Adobe has been running ads for Flex 2 on TechCrunch (an FM site), and caught the attention of blogger Ryan Stewart (Digital Backcountry). Folks at Adobe must be thrilled that their ads are driving editorial coverage by influential authors.
The bummer is that Ryan really didn’t like the banner creative. “How can a company so ‘in’ with designers have such horrible advertising? I don’t get it? Do these appeal to anyone? Am I crazy?” Instead of hiding their heads in the sand, though, the Adobe team took this an opportunity to learn from and engage with a core group of customers. Here’s Jeff Whatcott, Sr. Director, Product Marketing for Adobe’s Enterprise & Developer Busines Unit (my emphasis):
“Thanks for the feedback. We hear you. We’re pulling the plug on this creative execution for the Flex 2 online advertising campaign. Please pardon our dust while we regroup. Please read on, because we’re going to need your help to make this better.
It’s great to have a product that everybody loves so deeply that they fuss about every factor contributing to it’s market success, including the creative direction of the online advertising. Our community rocks. Thank you!

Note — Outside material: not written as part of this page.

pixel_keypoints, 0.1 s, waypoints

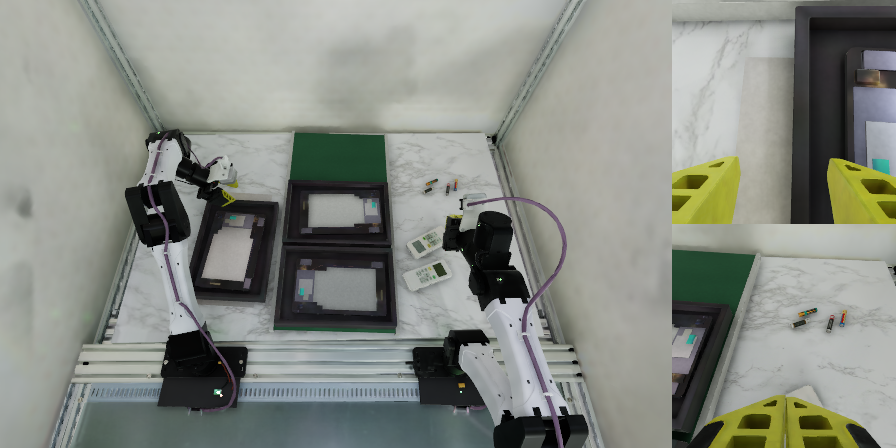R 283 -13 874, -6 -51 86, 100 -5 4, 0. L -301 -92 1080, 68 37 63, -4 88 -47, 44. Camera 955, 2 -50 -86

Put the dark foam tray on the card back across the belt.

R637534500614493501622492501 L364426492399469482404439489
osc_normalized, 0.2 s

In the spirit of openness and transparency, let me provide a little backstory on this campaign. The short version is that it ended up being a bad execution on some solid original concepts that came directly from developers just like you. Our agency actually did roll up their sleeves and get out there and interview (and film) real Flex and non-Flex developers to get inside their head and to test some concepts. The original concepts for this campaign tested really well with the developers, but we somehow lost our way as the creative progressed from concept to actual banners injected into a page. Oops. Our internal review processes certainly should have stopped it earlier, and I’m going to be looking into that, but we are where we are.
So where do we go from here? I think it might be useful to apply some collaborative community feedback approaches to the development of Flex developer marketing. It’s clear that you guys have a lot of passion about this, and I would love to harness that as long as it ends up producing marketing that works. We all have a stake in that.

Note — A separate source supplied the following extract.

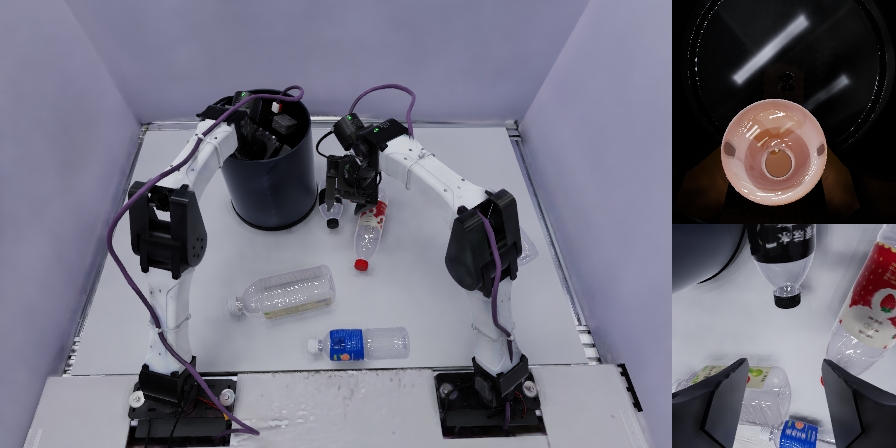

So here’s the invitation: please jump on this thread with your specific suggestions for what the Flex online advertising should say and what is should look like. What should the tone be (sophisticated, edgy, friendly, in your face, or what have you)? What should the catchy tag line be? What should the short product description be? What benefits, if any, should we mention right in the ad and what should be on the jump page? Should we bang directly on the competition (think Oracle ads) or should we focus on our own strengths? What creative concepts should we consider (code puzzles that convey a message, movies of Flex coding/results, what else)?
This is your chance to tell us how it should be done. Let us have it. We’ll parse it and see what we can come up with. We may even come back to you to test some stuff before we throw it up on TechCrunch again.
Thanks”
What’s that Martial Art that turns the opponent’s own weight and strength against him, Jujitsu?!